Location
- Thornhill Terrace Sunderland, Tyne and Wear, SR2 7JN England 54°54′01″N 1°23′29″W﻿ / ﻿54.90036°N 1.39126°W

Information
- Type: Academy
- Religious affiliation: Roman Catholic
- Established: 1902
- Founders: Sisters of Mercy
- Local authority: Sunderland City Council
- Department for Education URN: 138054 Tables
- Ofsted: Reports
- Gender: Girls
- Age: 11 to 18
- Website: st-anthonys-academy.com

= St Anthony's Girls' Catholic Academy =

St Anthony's Girls' Catholic Academy (formerly St Anthony's Girls' Catholic School) is a secondary school and sixth form located in Sunderland, Tyne and Wear, England.

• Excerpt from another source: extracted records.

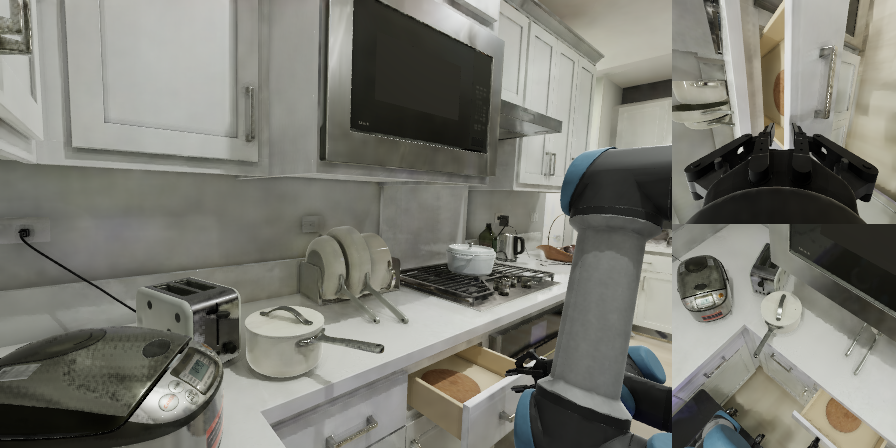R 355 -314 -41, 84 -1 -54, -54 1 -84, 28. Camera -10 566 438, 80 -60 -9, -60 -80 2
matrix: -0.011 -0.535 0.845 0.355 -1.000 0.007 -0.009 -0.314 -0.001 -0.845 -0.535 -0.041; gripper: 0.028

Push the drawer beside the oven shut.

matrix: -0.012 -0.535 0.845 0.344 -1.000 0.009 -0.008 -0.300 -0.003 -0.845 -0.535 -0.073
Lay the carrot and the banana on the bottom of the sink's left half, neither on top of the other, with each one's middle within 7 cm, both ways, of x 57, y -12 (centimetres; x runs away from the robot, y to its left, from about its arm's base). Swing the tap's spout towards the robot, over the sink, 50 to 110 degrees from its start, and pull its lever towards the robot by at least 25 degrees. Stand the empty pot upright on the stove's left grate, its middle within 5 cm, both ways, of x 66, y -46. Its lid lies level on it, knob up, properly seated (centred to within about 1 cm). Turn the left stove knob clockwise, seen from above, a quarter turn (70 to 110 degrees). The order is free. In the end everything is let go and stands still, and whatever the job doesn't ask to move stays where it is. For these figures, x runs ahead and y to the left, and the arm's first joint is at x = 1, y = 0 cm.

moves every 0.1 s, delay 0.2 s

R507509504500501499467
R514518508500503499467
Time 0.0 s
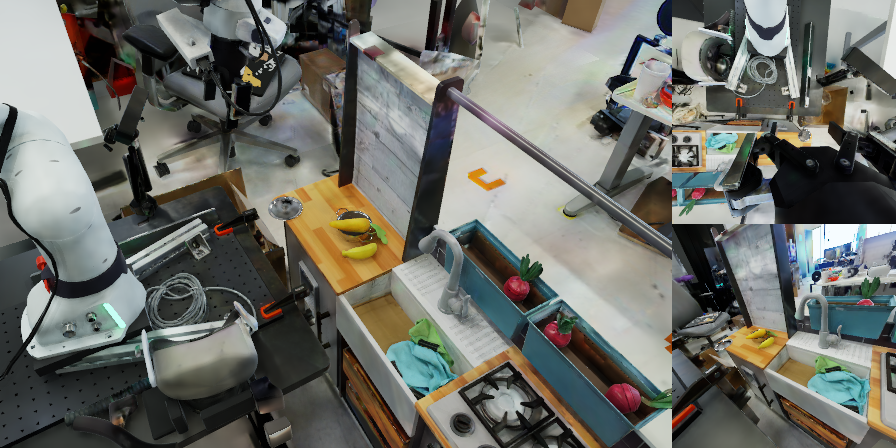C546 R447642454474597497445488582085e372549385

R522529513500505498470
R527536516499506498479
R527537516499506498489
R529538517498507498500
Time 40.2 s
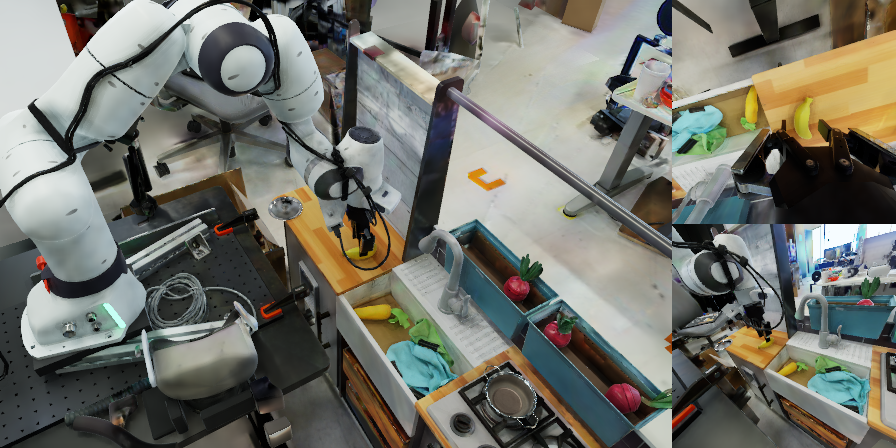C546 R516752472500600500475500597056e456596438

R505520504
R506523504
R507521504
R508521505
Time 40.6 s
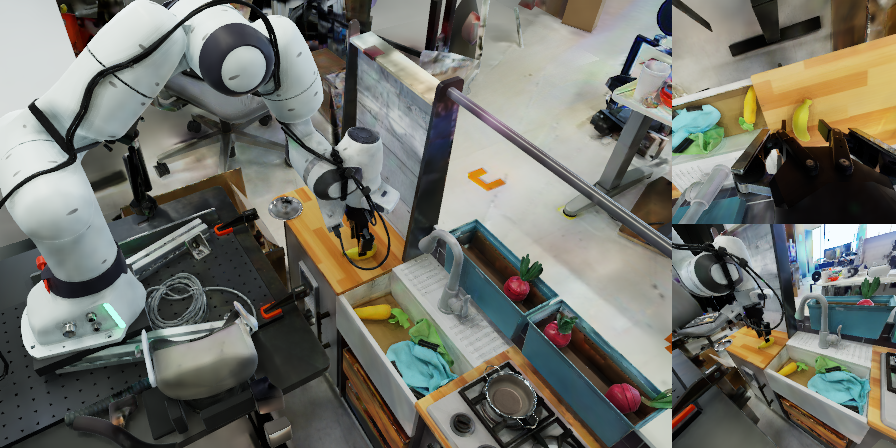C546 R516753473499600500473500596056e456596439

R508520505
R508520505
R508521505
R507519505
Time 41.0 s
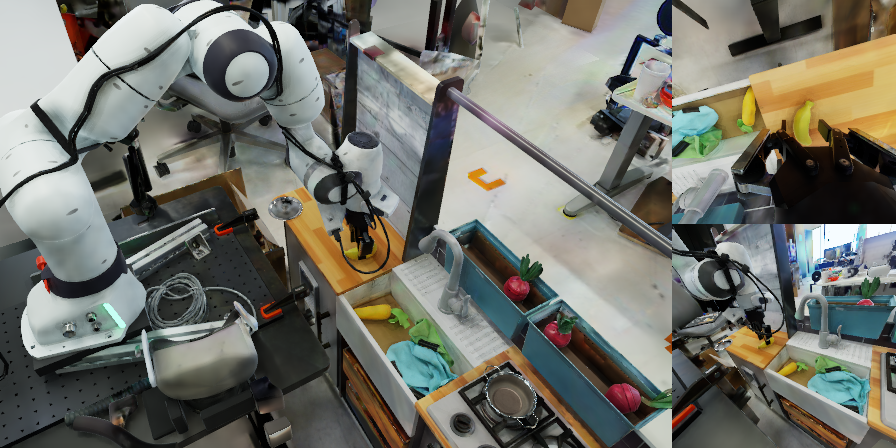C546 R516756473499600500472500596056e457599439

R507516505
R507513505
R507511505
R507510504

It was established as a grammar school by the Sisters of Mercy in 1902 and relocated to the current site on Thornhill Terrace in 1939. The school became comprehensive in 1972 and became a voluntary aided school in 1976. The school achieved specialisms in technology in 1999 and languages in 2009, and converted to academy status in 2012.

St Anthony's Girls' Catholic Academy offers GCSEs and BTECs as programmes of study for pupils, while girls in the sixth form have the option to study from a range of A-levels and further BTECs.

The current head of school is Mrs Catherine Hammill, and the current executive head teacher is Mrs Francesca Craik.